When I was criticising other places for doing this, I was criticising the EU—fortress Europe—which, for decades, has had a history of dumping asylum seekers on its non-EU neighbours. In 2016, the EU signed a deal with Turkey in exchange for £6 billion. President Erdoğan—that democrat—promised to stop Syrian refugees crossing the Turkish border into Greece and Bulgaria, and anyone found to have entered Greece was illegally deported to Turkey. The EU’s outsourcing of its migrant policy to, first, Colonel Gaddafi and, when he died, to warlords and militias or EU-funded Libyan detention centres has been a humanitarian disaster with torture and slavery at its heart. As it happens, Rwanda is not in that category, but I am always nervous about outsourcing to poor African countries that need the money; it seems unsavoury and cowardly. The reason these policies, which I feel avoid difficult problems, are greeted as they are by people is that they want something to be done. It equally avoids the problem and washes our hands of it to describe everyone in small boats as genuine refugees, and anyone who does not say that is seen as unkind. It also avoids the problem when you do not have an honest conversation about economic migration. It is equally cowardly and indulging in moral grandstanding to imply that “evil Tories” have turned into Nazis because they are actually putting forward a policy when no one knows what other policy to put forward. This does not help improve the level of debate about a very difficult situation.

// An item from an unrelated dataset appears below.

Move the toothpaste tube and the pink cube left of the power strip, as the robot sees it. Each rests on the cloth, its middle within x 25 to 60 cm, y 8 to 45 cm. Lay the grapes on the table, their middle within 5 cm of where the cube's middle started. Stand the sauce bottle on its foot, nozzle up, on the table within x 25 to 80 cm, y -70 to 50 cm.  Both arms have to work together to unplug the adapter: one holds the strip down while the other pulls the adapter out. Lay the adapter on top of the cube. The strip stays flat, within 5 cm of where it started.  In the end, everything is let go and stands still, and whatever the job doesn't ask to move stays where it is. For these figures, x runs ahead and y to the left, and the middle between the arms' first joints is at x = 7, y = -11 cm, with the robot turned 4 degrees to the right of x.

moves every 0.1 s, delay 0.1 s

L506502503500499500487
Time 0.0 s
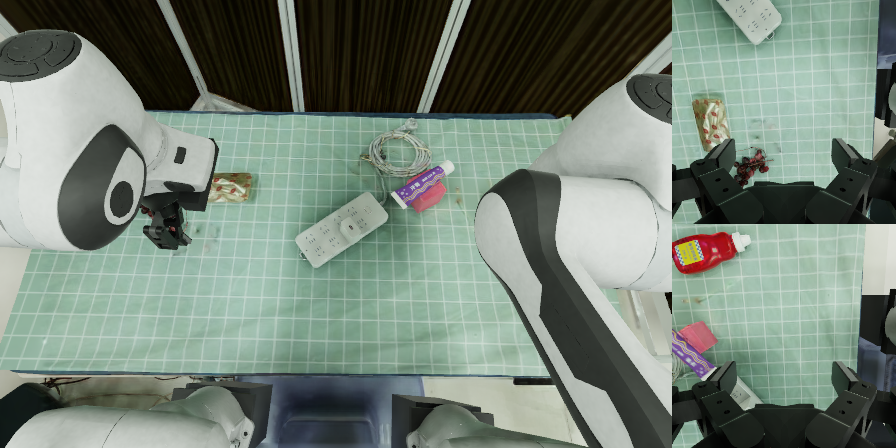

Finally, and briefly, I support Motion D1, on the right to work, because it is ridiculous that we do not encourage people to have the right to work. In this instance, when the Government say that all claims should be settled within six months, I say to them: if they could get all the claims of the tens of thousands of people settled in a matter of months, we might not have a crisis where people say, “Bring in the Rwanda situation”. The claims go on and on for years and no one really trusts the processes to be done efficiently by Home Office civil servants in the background—no disrespect intended—so people sit around unproductively for years. For those who think that this would mean that they might undermine the wages and salaries of British citizens and workers, which is always a concern, let me tell noble Lords that, when they are sitting around for months and years, most are working but they are just working on the black market. That is perfectly legitimate because we will not let them work responsibly. Alternatively, if they are not working, they are sitting around doing nothing for years and years. That is not a very positive contribution to the UK, even if you are going to ask them to leave after their asylum status has been assessed eventually. I urge the Government, in this instance, to reconsider.